Many think a generational difference comes into play here; for instance, people in their 20s and 30s often have no problem paying for themselves or going dutch but Grandma Baby Boomer might expect that since she was invited to dinner, the host (the person who invited them) should pay for her meal at the restaurant.

According to The Art of Manliness :

  • If it's the birthday of a single friend, usually the dinner is split by the other friends.
  • With a couple, the friends can treat the couple and split the bill evenly, or the significant other can pay for the birthday boy/girl.
  • If it's your birthday and you're single and want to pay, insist when the bill comes.

How to phrase that the host is paying on an invite

It's really quite simple. You can say “my treat,” or “I'd like to take a group of friends out to dinner for my birthday.” Upfront communication can alleviate so much awkwardness when it comes to who pays for what at the end of the night.

If you expect guests to pay, set reasonable expectations.

  • Make sure to pick a restaurant that everyone can afford. It’s not practical to invite people somewhere and expect each person to pitch in $150.
  • It’s also important to pick a place that suits the needs of your guests – dietary and otherwise.
  • If you can afford it, consider paying for dessert or including party favors to let your guests know their attendance is appreciated.

Here are some ideas for inviting guests in a way that lets them know you’re not footing the bill without saying “pay for yourselves, moochers!”

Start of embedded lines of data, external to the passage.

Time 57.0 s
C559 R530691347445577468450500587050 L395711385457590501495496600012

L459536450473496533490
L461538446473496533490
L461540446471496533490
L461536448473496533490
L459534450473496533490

  • Use the phrase “no host.”
  • Ask guests not to bring a gift, attending dinner in lieu of gifts.
  • If the party is for you, try making invitations like “Having my birthday dinner at (place, date, time), hope you can join me.”
  • Or if you’re like me, go for the direct route. “Hey, I’d really like us all to have dinner for _____’s birthday, but I think it would work best if we all paid separately. How do you feel about that?”

The key is in setting expectations (for you and for them!)

If you know you have a large expense coming up, such as a big night out with friends or a party you're hosting, leverage an automatic savings app to “Save the change” from your normal expenses and help you save money for a big occasion faster.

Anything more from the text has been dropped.